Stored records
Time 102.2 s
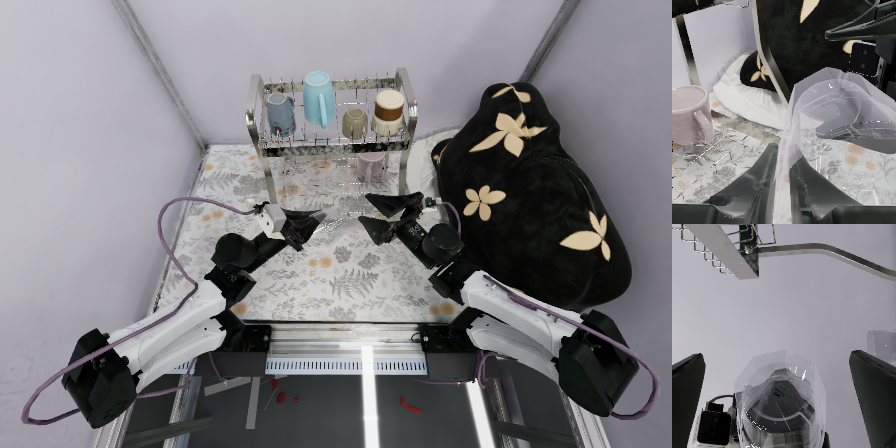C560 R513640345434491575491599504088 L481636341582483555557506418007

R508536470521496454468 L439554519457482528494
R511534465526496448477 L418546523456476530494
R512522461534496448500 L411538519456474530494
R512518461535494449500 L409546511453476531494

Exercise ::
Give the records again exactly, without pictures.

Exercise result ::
Time 102.2 s
C560 R513640345434491575491599504088 L481636341582483555557506418007

R508536470521496454468 L439554519457482528494
R511534465526496448477 L418546523456476530494
R512522461534496448500 L411538519456474530494
R512518461535494449500 L409546511453476531494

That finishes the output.